Nuclear actually does a good job of highlighting the fact that we as a planet have a somewhat stupid decision-making process. If we’re going to ban something nuclear, let’s ban the *#%# bombs – as for a way to produce power, nuclear is about the best answer I think we’re going to find. I am the first to admit that ionizing radiation is dangerous, but so are a whole lot of things, and it’s a well-understood danger that we can work around. Why are so many people so rabidly against nuclear – often without understanding it at all? I suspect it’s because every incident at a nuclear power plant gets plastered all over the news, because it’s lovely and sensational and apparently we like to be frightened.

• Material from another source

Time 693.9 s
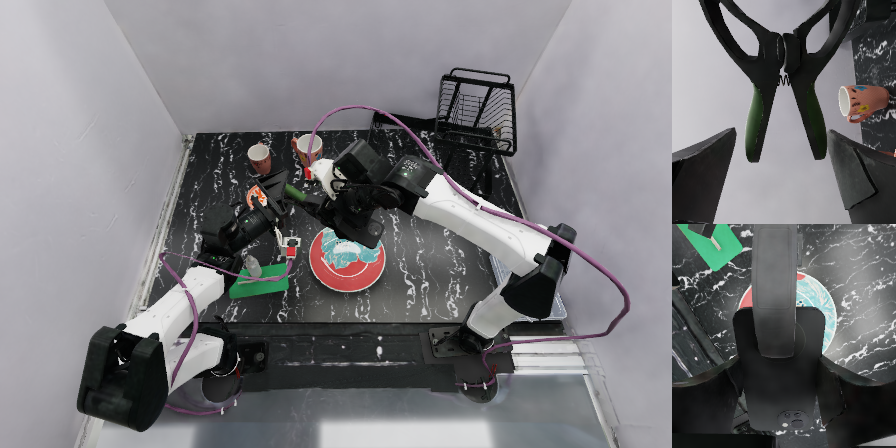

By the way, a side note, someone was ranting against CFLs and one of the things they talked about was that they ’emit radiation’. I’m not sure what type they meant.. I’m going to guess they were talking about the EM field – but it’s a very bad light bulb indeed that does not emit radiation. I’m going to assume all my readers get the joke here.
Anyway, my point is, don’t protest energy extraction unless you want to give up using energy. Protest *stupid* energy extraction like fracking – yes, absolutely. And encourage energy companies to use wind, solar, hydro, geothermal, nuclear, tidal, and other forms of energy that are not scarce and don’t come with a huge body count. But we are going to need some CNG pipelines, and we are likely not done pumping oil from under the ocean just yet.
As most of you know, I want a lot to see things like Battery 500 succeed, and I want to see us move to a long-term-sustainable transportation grid. I would really like us to no longer have anything to fight wars over, and wars over resources that destroy resources in the process strike me as extra-stupid. But that doesn’t mean I want to stop using power. I *like* my house climate controlled, my water clean and delivered under pressure, and my ability to publish anything I create to the entire world and to learn about everything we know about without leaving my home.
July 7th, 2016 at 3:57 pm
I’ve been watching “Cody’s Lab” on YouTube, (my girlfriend calls him my “new crazy guy”) and watching him extract or purify metals from ores and dirt at home makes me wonder just how hard would it be to build a Thorium reactor? (My “old” “crazy guy” on YouTube is JMEMantzel )
In the midst of this California drought, living on the edge of the San Francisco Bay, I keep thinking that a nice Thorium reactor down by the water powering a desalination plant would do wonders for the whole water conservation thing. After all, most of the water infrastructure (all?) is currently based on snow-melt and rainwater. Some of this needs to be used specifically to replenish groundwater, so groundwater doesn’t count. The bay is tidal, so it won’t be emptied until/unless the Pacific Ocean level drops by several hundred feet, but the Golden Gate protects the bay from tsunami by acting as a choke point. Since a thorium reactor is so relatively small, the structure that houses it could be made earthquake proof (6 standard shipping containers in two levels of 3 would be enough space for the reactor).
“let’s ban the *#%# bombs” – yup. It also amazes me just how paranoid people are about ionizing radiation, they act like ANY is TOO MUCH. They don’t realize how much ionizing radiation they get exposed to in normal sunlight. Makes me sad along the same lines as people actually voting to ban di-hydrogen-monoxide.